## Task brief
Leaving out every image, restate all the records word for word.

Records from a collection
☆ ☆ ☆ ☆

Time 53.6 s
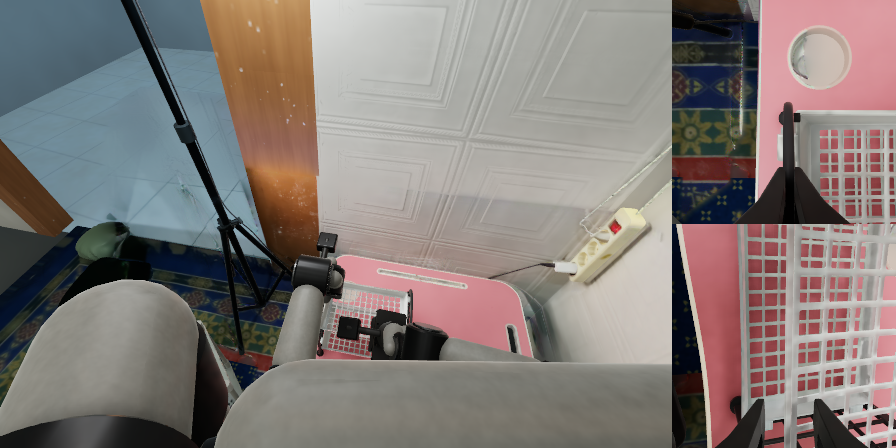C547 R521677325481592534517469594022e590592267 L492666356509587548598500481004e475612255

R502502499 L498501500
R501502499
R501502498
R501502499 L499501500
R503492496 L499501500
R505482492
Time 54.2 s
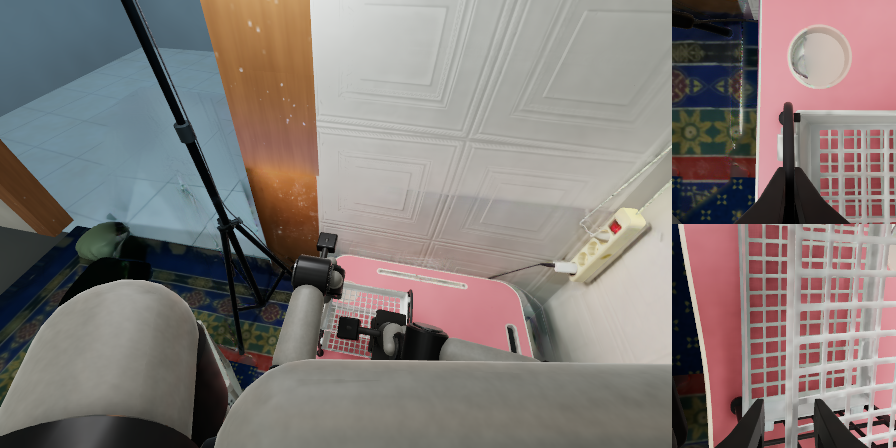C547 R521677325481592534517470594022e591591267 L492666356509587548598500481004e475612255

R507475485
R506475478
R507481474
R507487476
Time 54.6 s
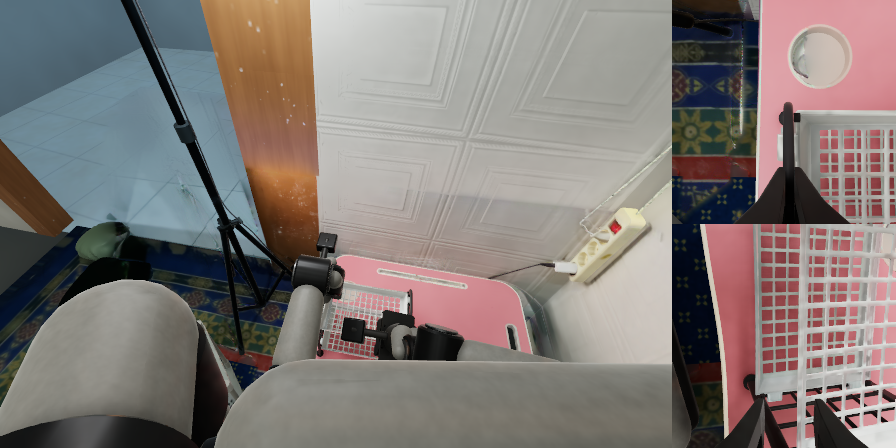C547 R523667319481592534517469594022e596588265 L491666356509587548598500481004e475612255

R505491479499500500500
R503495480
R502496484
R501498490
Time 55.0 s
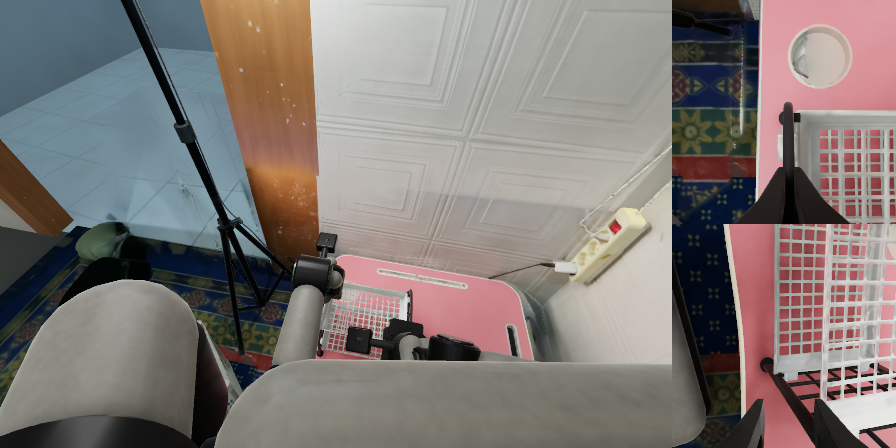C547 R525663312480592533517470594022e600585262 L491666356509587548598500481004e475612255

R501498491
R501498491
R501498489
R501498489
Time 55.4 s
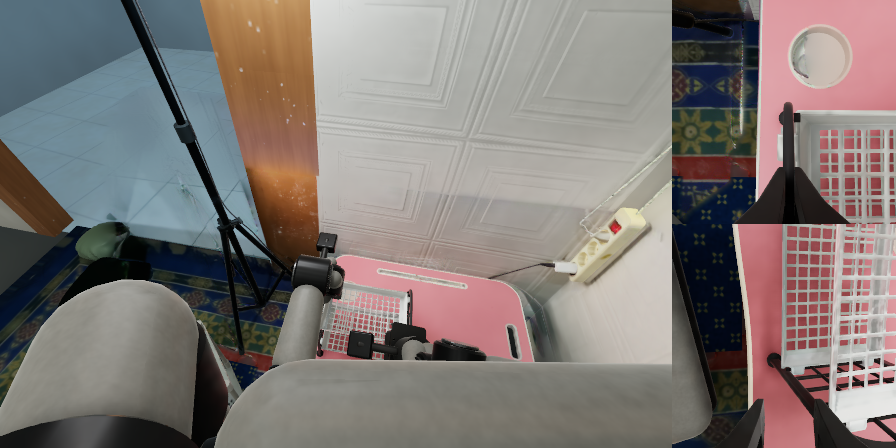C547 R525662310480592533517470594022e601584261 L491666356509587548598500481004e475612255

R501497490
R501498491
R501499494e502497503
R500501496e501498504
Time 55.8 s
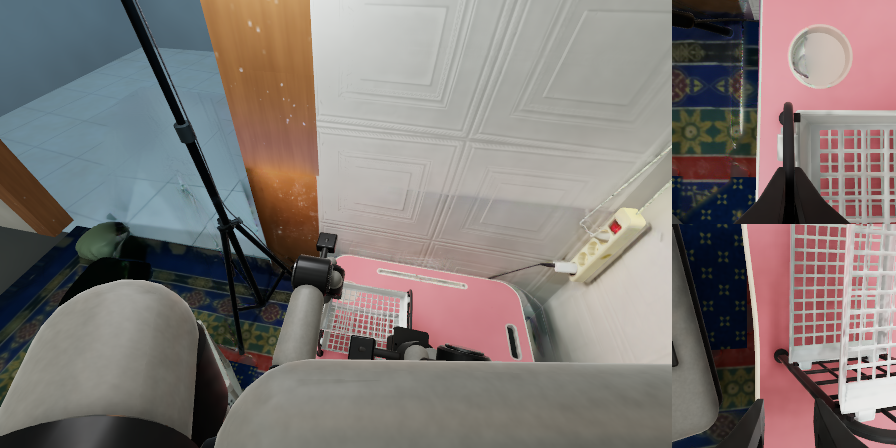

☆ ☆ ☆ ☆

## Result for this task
Time 53.6 s
C547 R521677325481592534517469594022e590592267 L492666356509587548598500481004e475612255

R502502499 L498501500
R501502499
R501502498
R501502499 L499501500
R503492496 L499501500
R505482492
Time 54.2 s
C547 R521677325481592534517470594022e591591267 L492666356509587548598500481004e475612255

R507475485
R506475478
R507481474
R507487476
Time 54.6 s
C547 R523667319481592534517469594022e596588265 L491666356509587548598500481004e475612255

R505491479499500500500
R503495480
R502496484
R501498490
Time 55.0 s
C547 R525663312480592533517470594022e600585262 L491666356509587548598500481004e475612255

R501498491
R501498491
R501498489
R501498489
Time 55.4 s
C547 R525662310480592533517470594022e601584261 L491666356509587548598500481004e475612255

R501497490
R501498491
R501499494e502497503
R500501496e501498504
Time 55.8 s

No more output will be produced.